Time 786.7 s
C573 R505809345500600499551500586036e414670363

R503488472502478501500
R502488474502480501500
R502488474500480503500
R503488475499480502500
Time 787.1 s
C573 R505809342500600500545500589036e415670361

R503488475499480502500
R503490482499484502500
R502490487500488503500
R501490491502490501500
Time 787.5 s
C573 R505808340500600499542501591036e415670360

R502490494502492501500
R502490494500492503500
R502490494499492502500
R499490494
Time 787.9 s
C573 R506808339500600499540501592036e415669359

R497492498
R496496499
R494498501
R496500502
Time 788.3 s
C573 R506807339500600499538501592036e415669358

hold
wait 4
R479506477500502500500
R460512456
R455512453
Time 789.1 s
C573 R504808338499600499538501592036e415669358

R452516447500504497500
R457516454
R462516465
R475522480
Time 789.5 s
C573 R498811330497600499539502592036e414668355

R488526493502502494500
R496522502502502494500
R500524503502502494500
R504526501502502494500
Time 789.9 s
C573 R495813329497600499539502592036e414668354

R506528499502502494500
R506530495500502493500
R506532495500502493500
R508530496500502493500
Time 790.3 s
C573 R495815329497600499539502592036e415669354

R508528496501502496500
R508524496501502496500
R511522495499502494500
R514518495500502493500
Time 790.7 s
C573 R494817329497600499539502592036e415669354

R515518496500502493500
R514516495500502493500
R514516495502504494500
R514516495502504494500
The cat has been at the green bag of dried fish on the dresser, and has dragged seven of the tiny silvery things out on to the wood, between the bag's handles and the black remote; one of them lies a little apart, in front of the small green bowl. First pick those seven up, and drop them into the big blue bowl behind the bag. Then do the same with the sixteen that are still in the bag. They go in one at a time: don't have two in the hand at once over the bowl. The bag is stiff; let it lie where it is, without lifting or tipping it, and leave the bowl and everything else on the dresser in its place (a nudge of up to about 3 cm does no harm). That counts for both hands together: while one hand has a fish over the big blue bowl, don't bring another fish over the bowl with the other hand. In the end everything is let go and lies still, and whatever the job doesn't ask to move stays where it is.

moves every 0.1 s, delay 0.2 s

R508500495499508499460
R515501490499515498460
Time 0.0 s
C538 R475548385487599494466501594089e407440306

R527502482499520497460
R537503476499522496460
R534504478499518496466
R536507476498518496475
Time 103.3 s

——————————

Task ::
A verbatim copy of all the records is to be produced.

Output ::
Time 786.7 s
C573 R505809345500600499551500586036e414670363

R503488472502478501500
R502488474502480501500
R502488474500480503500
R503488475499480502500
Time 787.1 s
C573 R505809342500600500545500589036e415670361

R503488475499480502500
R503490482499484502500
R502490487500488503500
R501490491502490501500
Time 787.5 s
C573 R505808340500600499542501591036e415670360

R502490494502492501500
R502490494500492503500
R502490494499492502500
R499490494
Time 787.9 s
C573 R506808339500600499540501592036e415669359

R497492498
R496496499
R494498501
R496500502
Time 788.3 s
C573 R506807339500600499538501592036e415669358

hold
wait 4
R479506477500502500500
R460512456
R455512453
Time 789.1 s
C573 R504808338499600499538501592036e415669358

R452516447500504497500
R457516454
R462516465
R475522480
Time 789.5 s
C573 R498811330497600499539502592036e414668355

R488526493502502494500
R496522502502502494500
R500524503502502494500
R504526501502502494500
Time 789.9 s
C573 R495813329497600499539502592036e414668354

R506528499502502494500
R506530495500502493500
R506532495500502493500
R508530496500502493500
Time 790.3 s
C573 R495815329497600499539502592036e415669354

R508528496501502496500
R508524496501502496500
R511522495499502494500
R514518495500502493500
Time 790.7 s
C573 R494817329497600499539502592036e415669354

R515518496500502493500
R514516495500502493500
R514516495502504494500
R514516495502504494500
The cat has been at the green bag of dried fish on the dresser, and has dragged seven of the tiny silvery things out on to the wood, between the bag's handles and the black remote; one of them lies a little apart, in front of the small green bowl. First pick those seven up, and drop them into the big blue bowl behind the bag. Then do the same with the sixteen that are still in the bag. They go in one at a time: don't have two in the hand at once over the bowl. The bag is stiff; let it lie where it is, without lifting or tipping it, and leave the bowl and everything else on the dresser in its place (a nudge of up to about 3 cm does no harm). That counts for both hands together: while one hand has a fish over the big blue bowl, don't bring another fish over the bowl with the other hand. In the end everything is let go and lies still, and whatever the job doesn't ask to move stays where it is.

moves every 0.1 s, delay 0.2 s

R508500495499508499460
R515501490499515498460
Time 0.0 s
C538 R475548385487599494466501594089e407440306

R527502482499520497460
R537503476499522496460
R534504478499518496466
R536507476498518496475
Time 103.3 s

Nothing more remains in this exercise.